Months after an ocean storm flogged the beaches of Plum Island, destroying three houses and damaging several others beyond salvation, the state has granted approval for two homeowners to rebuild on the same sites, officials said.
“Three applications to rebuild homes lost on Plum Island have been filed,” said Ed Coletta, a spokesman for the Department of Environmental Protection. “Two of the three have been approved because they comply with the standards of the Wetlands Protection Act.”
The third application was not approved because it did not comply.

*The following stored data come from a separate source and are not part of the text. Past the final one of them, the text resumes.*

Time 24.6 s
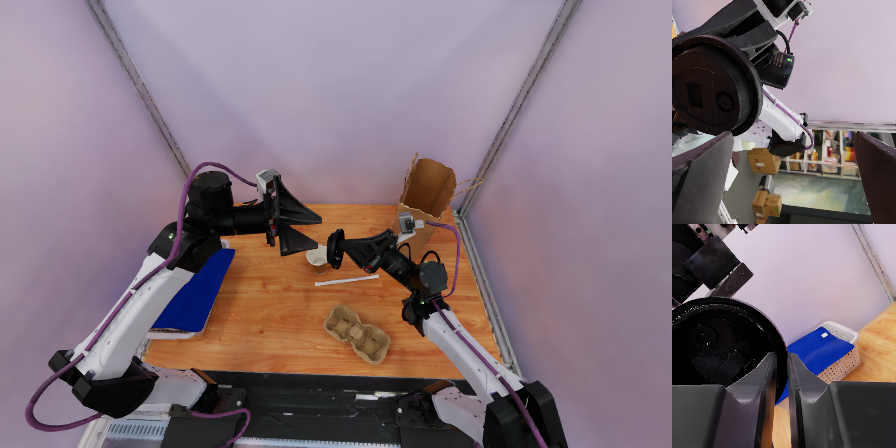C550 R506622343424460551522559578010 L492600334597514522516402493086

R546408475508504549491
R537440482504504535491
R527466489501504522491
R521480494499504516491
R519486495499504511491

In addition to the houses destroyed in the early March nor’easter, 13 were deemed uninhabitable. Six of those were demolished because of structural damage from beach erosion, officials told the Globe in March. At least another 40 houses on the barrier island were at risk of damage.
“This winter was terrible. We got hit with storms starting with Sandy, going into the blizzard of 2013, and then the March storms,” said Harry Trout, who lost his home on Fordham Way in March and is seeking to rebuild. “And we also had storms without names that came and went on a weekly basis.”
Trout’s application is the one that has not yet been approved.
The applications that have been OK’d were filed by the Tuthill and Kirkpatrick families, who own parcels on Fordham Way, the homeowners said.
“We have been cleared by the DEP,” said Gingie Tuthill, whose family has owned the property for 40 years.
Tuthill added that getting approval from the state environmental agency was not an easy process.
“We have had to hire three engineers to help us get through this project; it is unbelievable what DEP demands of homeowners,” she said. “So far as we know, DEP has gone away from us.”
A member of the Kirkpatrick family confirmed that their application was approved, but declined to comment further.
The applications to rebuild first had to be approved by the Newbury Conservation Commission and other local boards before coming under state purview, Coletta said.
“They have to get the local approval for the projects and then come to us and we have to ensure that the plans will meet the standards as outlined in the Wetlands Protection Act,” he said.
“In the one case that has not yet been approved, the application was insufficient and didn’t comply with performance standards so [the agency] has intervened,” Coletta said. Last month, the state agency “sent a request to Mr. Trout requesting more information on his project. Our hope is that he will provide that information and we can move forward to the approval process.”
Trout said that after the town’s conservation commission approved his filing to rebuild, the state sent him a notice of intervention and asked to visit the site themselves. Now, he is working to ensure that his application is complete.
“I am in the process of complying with their wishes and demands. They’re things I was going to comply with anyway, without their intervention,” he said. “I’m going to hire an environmentalist to make sure I have my i’s dotted and t’s crossed.”
In addition to locating the rebuilt homes further away from the dunes and building on pilings, residents have said that they need to be able to do more to ensure the safety of their homes. But measures such as adding concrete barriers to dune areas are prohibited under state environmental regulations, which coastal residents have long criticized as overly strict.
“The Wetlands Protection Act does not allow the armoring of the beach or beach property,” Coletta said. “It is a very dynamic system there where it is a barrier beach and the sand moves in and moves out depending on wave action and all sorts of natural factors. That’s something that has to be considered here.”
But homeowners said their right to defend homes from Mother Nature should supersede the conditions of the act.
“If you can buy a gun and keep it inside your front door we should be able to do what is necessary to protect our homes,” Tuthill said.